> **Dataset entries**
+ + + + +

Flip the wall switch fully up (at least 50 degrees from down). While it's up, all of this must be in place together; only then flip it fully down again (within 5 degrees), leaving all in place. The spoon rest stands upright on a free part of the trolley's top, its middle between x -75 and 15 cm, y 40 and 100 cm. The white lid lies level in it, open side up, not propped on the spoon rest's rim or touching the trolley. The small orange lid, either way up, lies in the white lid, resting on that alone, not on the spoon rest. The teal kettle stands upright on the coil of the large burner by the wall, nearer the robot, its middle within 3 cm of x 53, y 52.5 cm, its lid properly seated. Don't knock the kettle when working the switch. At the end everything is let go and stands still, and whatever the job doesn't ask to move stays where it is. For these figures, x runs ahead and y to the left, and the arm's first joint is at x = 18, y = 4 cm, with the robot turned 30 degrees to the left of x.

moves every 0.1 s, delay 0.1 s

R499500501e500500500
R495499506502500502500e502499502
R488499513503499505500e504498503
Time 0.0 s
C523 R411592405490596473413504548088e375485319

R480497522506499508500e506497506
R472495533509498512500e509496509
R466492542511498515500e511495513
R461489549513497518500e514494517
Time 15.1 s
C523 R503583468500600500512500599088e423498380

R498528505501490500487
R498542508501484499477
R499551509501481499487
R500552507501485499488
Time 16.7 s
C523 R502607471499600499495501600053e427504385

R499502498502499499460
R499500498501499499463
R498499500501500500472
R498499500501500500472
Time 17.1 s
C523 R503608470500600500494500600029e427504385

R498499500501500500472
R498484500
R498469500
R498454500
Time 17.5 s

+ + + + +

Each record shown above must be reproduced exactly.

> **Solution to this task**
Flip the wall switch fully up (at least 50 degrees from down). While it's up, all of this must be in place together; only then flip it fully down again (within 5 degrees), leaving all in place. The spoon rest stands upright on a free part of the trolley's top, its middle between x -75 and 15 cm, y 40 and 100 cm. The white lid lies level in it, open side up, not propped on the spoon rest's rim or touching the trolley. The small orange lid, either way up, lies in the white lid, resting on that alone, not on the spoon rest. The teal kettle stands upright on the coil of the large burner by the wall, nearer the robot, its middle within 3 cm of x 53, y 52.5 cm, its lid properly seated. Don't knock the kettle when working the switch. At the end everything is let go and stands still, and whatever the job doesn't ask to move stays where it is. For these figures, x runs ahead and y to the left, and the arm's first joint is at x = 18, y = 4 cm, with the robot turned 30 degrees to the left of x.

moves every 0.1 s, delay 0.1 s

R499500501e500500500
R495499506502500502500e502499502
R488499513503499505500e504498503
Time 0.0 s
C523 R411592405490596473413504548088e375485319

R480497522506499508500e506497506
R472495533509498512500e509496509
R466492542511498515500e511495513
R461489549513497518500e514494517
Time 15.1 s
C523 R503583468500600500512500599088e423498380

R498528505501490500487
R498542508501484499477
R499551509501481499487
R500552507501485499488
Time 16.7 s
C523 R502607471499600499495501600053e427504385

R499502498502499499460
R499500498501499499463
R498499500501500500472
R498499500501500500472
Time 17.1 s
C523 R503608470500600500494500600029e427504385

R498499500501500500472
R498484500
R498469500
R498454500
Time 17.5 s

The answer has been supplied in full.